Il profumo che esala una mela quando la morde una delicata fanciulla,
quello dell’effluvio che proviene dallo zafferano di Corico;
quello di una vigna quando argentea fiorisce con i primi grappoli,
quello che emana l’erba che una pecora ha appena brucato;
il profumo del mirto, di un mietitore arabo, dell’ambra sfregata,
quello della fiamma pallida dell’incenso orientale;
quello di un terreno quando viene irrorato lievemente dalla pioggia estiva,
quello di una ghirlanda che è stata in contatto con chiome madide di nardo:
tutti insieme, crudele fanciullo Diadùmeno, li sprigionano i tuoi baci.
E che sarebbe se li concedessi interamente, senza ritrosia?

MARZIALE, Epigrammi III,79


Sertorio incomincia tutto ma non finisce mai niente.
Quando fa l'amore, non credo che arrivi fino alla fine.
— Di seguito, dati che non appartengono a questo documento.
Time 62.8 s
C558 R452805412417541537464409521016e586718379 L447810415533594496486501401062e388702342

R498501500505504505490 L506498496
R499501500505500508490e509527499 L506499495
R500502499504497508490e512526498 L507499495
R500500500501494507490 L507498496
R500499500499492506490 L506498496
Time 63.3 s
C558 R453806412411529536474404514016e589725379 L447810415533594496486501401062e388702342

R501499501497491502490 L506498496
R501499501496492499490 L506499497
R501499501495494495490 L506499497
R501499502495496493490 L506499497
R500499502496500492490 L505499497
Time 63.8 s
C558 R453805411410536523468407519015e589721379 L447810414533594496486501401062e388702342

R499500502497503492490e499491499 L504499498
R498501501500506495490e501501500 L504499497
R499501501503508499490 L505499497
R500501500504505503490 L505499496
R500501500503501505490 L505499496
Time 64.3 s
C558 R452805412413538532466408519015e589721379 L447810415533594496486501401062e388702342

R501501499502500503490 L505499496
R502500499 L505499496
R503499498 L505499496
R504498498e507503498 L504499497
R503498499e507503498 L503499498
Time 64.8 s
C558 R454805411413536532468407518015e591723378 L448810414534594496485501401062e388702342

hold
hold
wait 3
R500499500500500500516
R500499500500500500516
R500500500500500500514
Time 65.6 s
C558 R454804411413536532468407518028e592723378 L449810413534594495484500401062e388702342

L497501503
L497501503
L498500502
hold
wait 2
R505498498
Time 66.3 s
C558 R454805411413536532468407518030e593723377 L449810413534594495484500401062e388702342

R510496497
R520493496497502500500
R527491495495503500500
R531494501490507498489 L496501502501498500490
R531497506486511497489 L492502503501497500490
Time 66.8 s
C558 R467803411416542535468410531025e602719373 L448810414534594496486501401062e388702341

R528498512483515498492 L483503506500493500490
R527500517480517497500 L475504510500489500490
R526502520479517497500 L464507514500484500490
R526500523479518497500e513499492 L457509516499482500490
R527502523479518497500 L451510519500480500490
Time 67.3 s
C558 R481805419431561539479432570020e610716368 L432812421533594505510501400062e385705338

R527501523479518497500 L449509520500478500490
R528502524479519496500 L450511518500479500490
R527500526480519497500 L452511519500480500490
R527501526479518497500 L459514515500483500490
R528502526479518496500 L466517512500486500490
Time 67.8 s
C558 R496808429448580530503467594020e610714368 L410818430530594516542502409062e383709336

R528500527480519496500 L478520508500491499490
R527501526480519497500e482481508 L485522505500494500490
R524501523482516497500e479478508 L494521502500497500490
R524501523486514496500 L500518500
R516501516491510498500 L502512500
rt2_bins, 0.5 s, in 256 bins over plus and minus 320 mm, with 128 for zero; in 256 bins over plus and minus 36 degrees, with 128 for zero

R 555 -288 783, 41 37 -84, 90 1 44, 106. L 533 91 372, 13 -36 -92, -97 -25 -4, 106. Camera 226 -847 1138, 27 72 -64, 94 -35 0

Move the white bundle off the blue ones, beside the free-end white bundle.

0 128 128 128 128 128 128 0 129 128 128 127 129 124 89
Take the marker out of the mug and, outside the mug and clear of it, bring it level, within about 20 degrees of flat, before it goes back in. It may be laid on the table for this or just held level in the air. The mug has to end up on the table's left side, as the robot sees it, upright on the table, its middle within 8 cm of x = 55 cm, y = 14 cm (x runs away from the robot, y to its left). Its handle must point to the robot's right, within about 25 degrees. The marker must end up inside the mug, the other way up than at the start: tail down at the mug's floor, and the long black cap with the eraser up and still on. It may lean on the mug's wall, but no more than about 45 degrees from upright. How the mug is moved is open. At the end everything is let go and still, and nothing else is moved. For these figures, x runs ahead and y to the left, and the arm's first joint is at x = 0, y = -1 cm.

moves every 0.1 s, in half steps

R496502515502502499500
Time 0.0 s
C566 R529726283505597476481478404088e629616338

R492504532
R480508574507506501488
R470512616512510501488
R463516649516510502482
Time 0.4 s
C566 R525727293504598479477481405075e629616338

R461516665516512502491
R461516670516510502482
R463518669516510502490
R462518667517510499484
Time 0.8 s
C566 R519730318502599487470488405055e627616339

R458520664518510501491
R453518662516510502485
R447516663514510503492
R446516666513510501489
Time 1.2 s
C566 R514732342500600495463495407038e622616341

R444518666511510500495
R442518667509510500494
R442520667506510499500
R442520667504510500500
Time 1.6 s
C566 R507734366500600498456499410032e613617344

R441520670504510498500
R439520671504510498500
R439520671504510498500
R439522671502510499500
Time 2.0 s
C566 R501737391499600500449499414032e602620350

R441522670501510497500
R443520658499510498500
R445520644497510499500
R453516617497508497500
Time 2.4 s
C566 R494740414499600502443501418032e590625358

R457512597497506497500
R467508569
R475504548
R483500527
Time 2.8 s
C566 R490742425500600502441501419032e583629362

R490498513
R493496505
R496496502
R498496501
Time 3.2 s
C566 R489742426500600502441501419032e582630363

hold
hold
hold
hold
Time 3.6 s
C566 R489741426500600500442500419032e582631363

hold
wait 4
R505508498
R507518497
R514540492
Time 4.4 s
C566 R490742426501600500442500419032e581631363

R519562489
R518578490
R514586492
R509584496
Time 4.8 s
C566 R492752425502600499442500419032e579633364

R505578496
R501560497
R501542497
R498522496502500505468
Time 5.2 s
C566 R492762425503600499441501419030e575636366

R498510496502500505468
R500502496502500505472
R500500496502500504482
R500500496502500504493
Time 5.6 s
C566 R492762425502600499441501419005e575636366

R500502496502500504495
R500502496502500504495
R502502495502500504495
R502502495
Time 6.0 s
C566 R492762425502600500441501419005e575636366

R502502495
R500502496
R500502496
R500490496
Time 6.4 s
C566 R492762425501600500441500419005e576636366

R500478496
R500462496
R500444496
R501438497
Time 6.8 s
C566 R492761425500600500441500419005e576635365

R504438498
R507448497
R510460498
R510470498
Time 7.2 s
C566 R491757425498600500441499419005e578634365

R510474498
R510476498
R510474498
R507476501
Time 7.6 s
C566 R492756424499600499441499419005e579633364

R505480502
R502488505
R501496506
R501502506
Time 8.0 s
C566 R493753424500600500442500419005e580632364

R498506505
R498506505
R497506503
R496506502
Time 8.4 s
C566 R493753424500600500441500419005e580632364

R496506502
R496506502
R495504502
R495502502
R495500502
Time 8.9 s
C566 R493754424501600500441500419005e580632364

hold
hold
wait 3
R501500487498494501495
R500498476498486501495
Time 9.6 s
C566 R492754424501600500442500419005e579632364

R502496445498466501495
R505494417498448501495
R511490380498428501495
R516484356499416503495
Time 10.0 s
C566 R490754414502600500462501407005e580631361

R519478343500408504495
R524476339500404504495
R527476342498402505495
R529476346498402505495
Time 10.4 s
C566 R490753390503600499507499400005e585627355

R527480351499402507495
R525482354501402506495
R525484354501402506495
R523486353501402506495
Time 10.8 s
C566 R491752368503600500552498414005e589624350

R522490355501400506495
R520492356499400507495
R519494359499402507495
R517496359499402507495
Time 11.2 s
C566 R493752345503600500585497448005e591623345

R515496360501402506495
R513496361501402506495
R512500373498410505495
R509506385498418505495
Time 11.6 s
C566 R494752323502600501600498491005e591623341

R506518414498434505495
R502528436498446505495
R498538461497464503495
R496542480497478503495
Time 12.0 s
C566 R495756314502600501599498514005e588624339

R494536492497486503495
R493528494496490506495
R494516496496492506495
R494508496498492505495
MARZIALE, Epigrammi VIII,74


Ora fai il gladiatore, prima facevi l'oculista.
Cavavi gli occhi prima, cavi gli occhi adesso.

MARZIALE, Epigrammi IX,10


Vuoi sposare Prisco: non mi stupisco, Paola, scema non sei.
Prisco non ti vuole sposare: scemo non è neppure lui.

MARZIALE, Epigrammi X,47


Queste sono le cose, carissimo Marziale,
che rendono la vita beata: un patrimonio
non prodotto con fatica, ma lasciato in eredità;
un terreno non ingrato, un focolare perenne;
mai una lite, la toga di rado, la mente quieta;
moderate forze, un corpo in salute;
schiettezza avveduta, amici di pari grado;
un banchetto rilassato, una mensa senza artifici;
la notte non ebbra, ma libera dagli affanni;
un letto non tetro e tuttavia pudico;
un sonno che renda brevi le tenebre;
desiderare di essere ciò che sei e non preferire nulla;
non temere l’estremo giorno, né desiderarlo.